HINT:
You're right: the comparison test is the way to go. In the domain of integration, i.e., the interval $[0,1]$, the only point that causes concern is $0$. As $x \to 0$, note that the integrand grows unbounded. Therefore, to decide the convergence or divergence of the integral, we need to bound the growth of the integrand near $0$. This is the idea behind the (limit) comparison test.

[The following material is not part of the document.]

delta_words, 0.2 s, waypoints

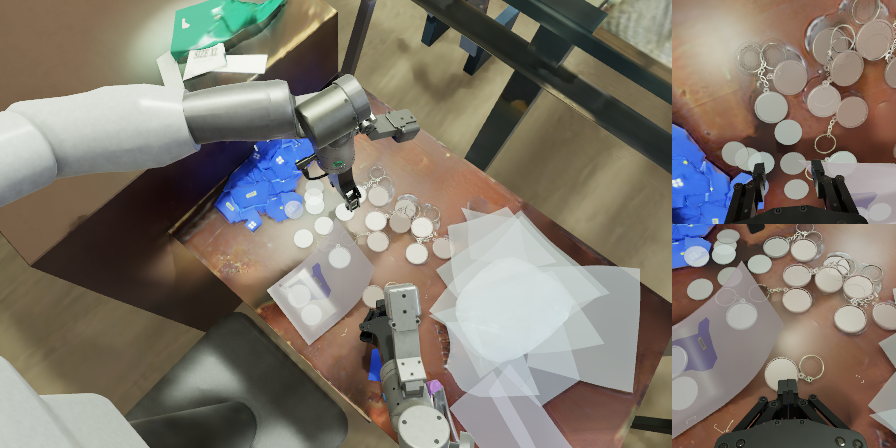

To implement the above idea, we could use the standard fact $\sin x \sim x$ for $x$ close to $0$ (i.e., as $x \to 0$). Therefore, our integral $\int_0^1 \frac{1}{\sqrt{\sin x}} ~\mathrm dx$ converges if and only if $\int_0^1 \frac{1}{\sqrt{x}} ~\mathrm dx$ (the integral of the test function) converges. Do you know how to establish the convergence (or divergence) of the latter integral?
Convergence of the test integral: The integral $\int_0^1 \frac{1}{\sqrt{x}} ~\mathrm dx$ in fact converges (and so does our original integral). To see this, note that $ \int_{\delta}^{1} \frac{1}{\sqrt{x}} ~\mathrm dx = \left. 2 \sqrt{x} \right|_{\delta}^{1} = 2 - 2 \sqrt{\delta} \to 2, $ as $\delta \to 0$.
In fact, one could similarly see that the integral $\int_0^1 x^p ~\mathrm dx$ converges if and only if $p \gt -1$.